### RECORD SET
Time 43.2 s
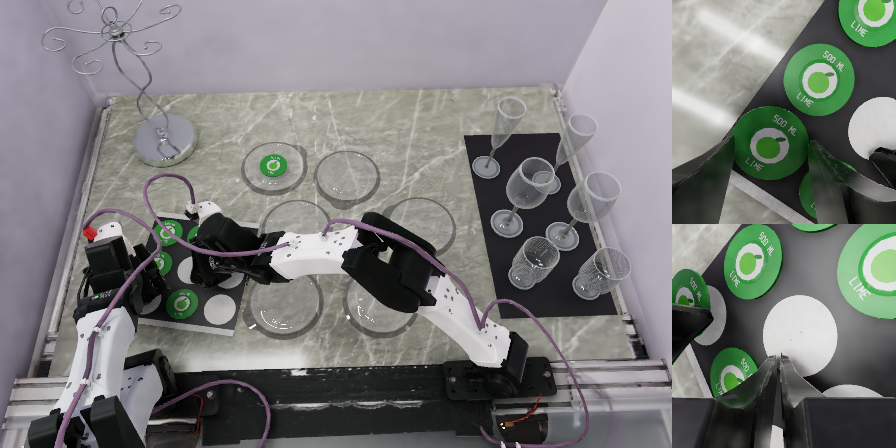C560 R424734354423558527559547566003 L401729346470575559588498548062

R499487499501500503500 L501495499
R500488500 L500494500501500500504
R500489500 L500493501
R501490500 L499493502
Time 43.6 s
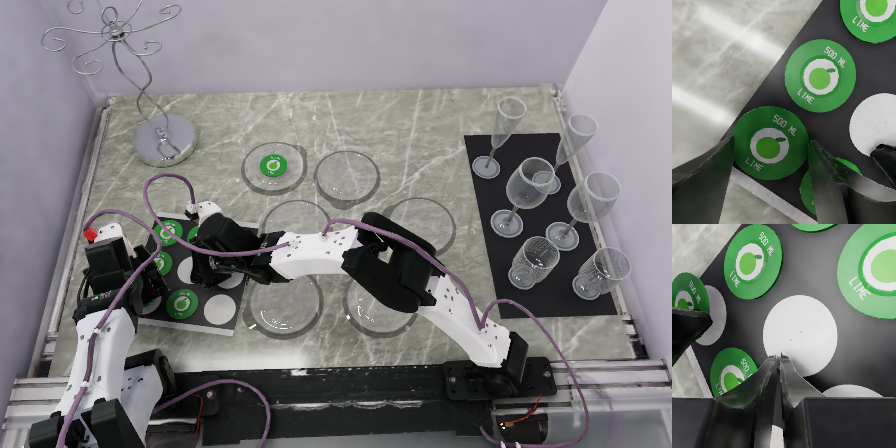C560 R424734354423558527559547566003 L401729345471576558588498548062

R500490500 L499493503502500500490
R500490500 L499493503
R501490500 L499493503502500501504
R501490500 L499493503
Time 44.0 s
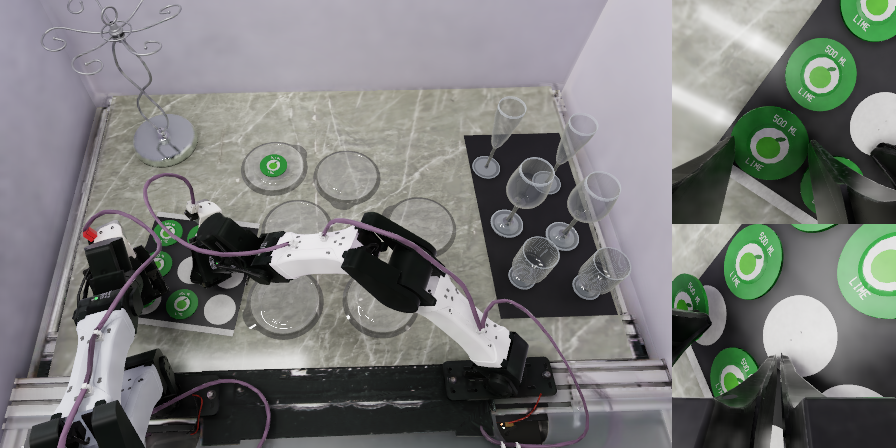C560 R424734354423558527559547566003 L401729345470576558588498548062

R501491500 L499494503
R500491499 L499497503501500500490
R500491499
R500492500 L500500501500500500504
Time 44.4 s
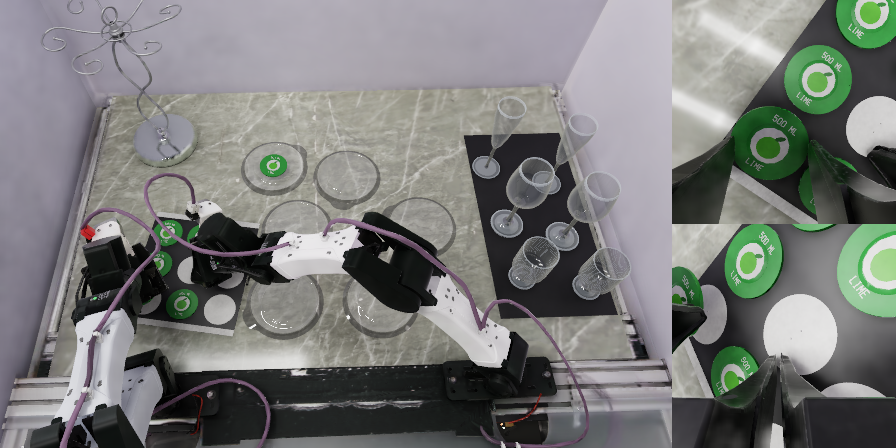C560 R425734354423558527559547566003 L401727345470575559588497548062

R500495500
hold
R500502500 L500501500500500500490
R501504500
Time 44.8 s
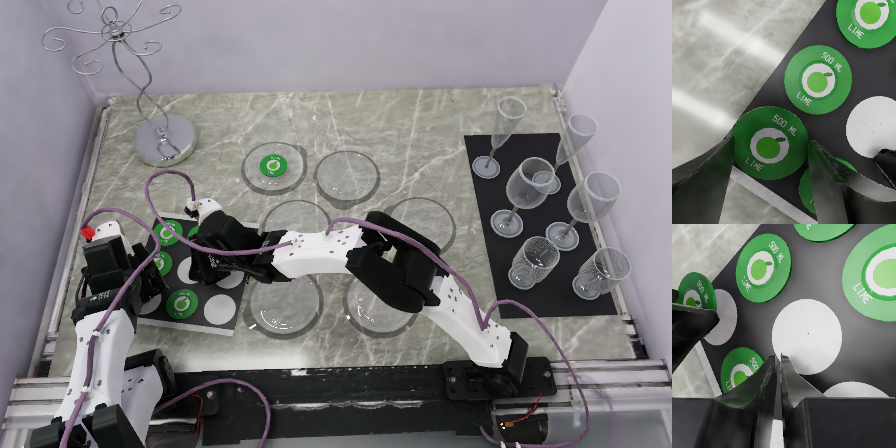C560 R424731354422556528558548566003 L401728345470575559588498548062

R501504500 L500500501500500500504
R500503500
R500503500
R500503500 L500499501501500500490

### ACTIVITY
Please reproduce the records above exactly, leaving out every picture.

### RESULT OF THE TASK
Time 43.2 s
C560 R424734354423558527559547566003 L401729346470575559588498548062

R499487499501500503500 L501495499
R500488500 L500494500501500500504
R500489500 L500493501
R501490500 L499493502
Time 43.6 s
C560 R424734354423558527559547566003 L401729345471576558588498548062

R500490500 L499493503502500500490
R500490500 L499493503
R501490500 L499493503502500501504
R501490500 L499493503
Time 44.0 s
C560 R424734354423558527559547566003 L401729345470576558588498548062

R501491500 L499494503
R500491499 L499497503501500500490
R500491499
R500492500 L500500501500500500504
Time 44.4 s
C560 R425734354423558527559547566003 L401727345470575559588497548062

R500495500
hold
R500502500 L500501500500500500490
R501504500
Time 44.8 s
C560 R424731354422556528558548566003 L401728345470575559588498548062

R501504500 L500500501500500500504
R500503500
R500503500
R500503500 L500499501501500500490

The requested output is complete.